The other proposal to cut expenditures is to eliminate townships. I don’t know about other states, but Illinois has, in addition to incorporated towns and villages, counties and townships. Counties are, well, counties, and Illinois has them. They perform the same functions they do elsewhere, I suppose. They are the seat of local government, and provide police and judicial functions, as well as some welfare activities. Now, in Illinois, there are also townships, which are not subdivisions of counties. They are a subdivision of the state that runs concurrently with counties, although their boundaries are different. The township provides different services than counties, although some are complimentary. For example, some roads are maintained by the county, some by the township. Both the county and the township have some for of eldercare services.
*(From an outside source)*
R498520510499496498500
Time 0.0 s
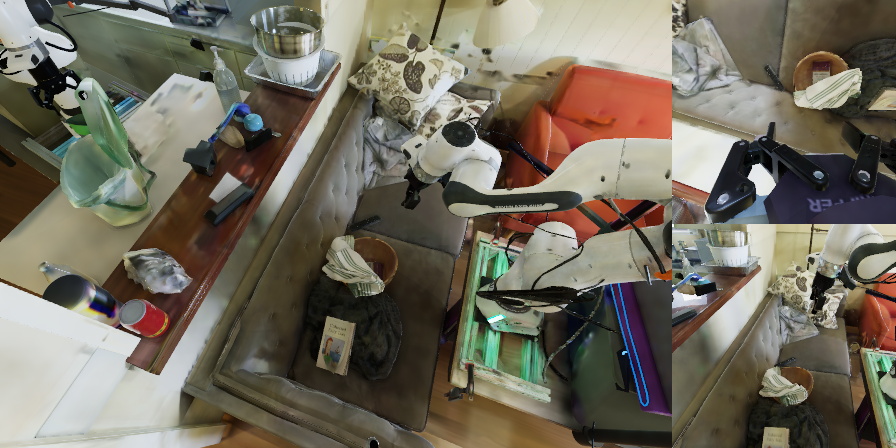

The real problem is that both the township and the county have their own government. We elect county hacks and township hacks, in addition to the state hacks. So I propose we eliminate townships. There is no function, other than sucking up our money, that the township provides, that can’t be provided for at the county level. This would save a significant amount of money for the taxpayer each year.

This is where the problem of unemployment comes in. By eliminating these redundant levels of government, we would be putting hundreds, if not thousands, of politicians out of work. These changes would moderately increase the unemployment rate.
Granted, this would require amending the state constitution. And you can be sure that the politicians in power, and those who aspire to be, will be dead set against it. They will tell you all sorts of horror stories about the calamities that will befall Illinois should we make these changes. They’ll put up roadblocks to make it harder to change. They will tell any lie, make any bribe, or twist any arm to keep their place at the trough. But think about it. If it makes a politician worried, isn’t that alone a good thing?
And that squealing you hear? It’s just the little piggies worried about their next meal.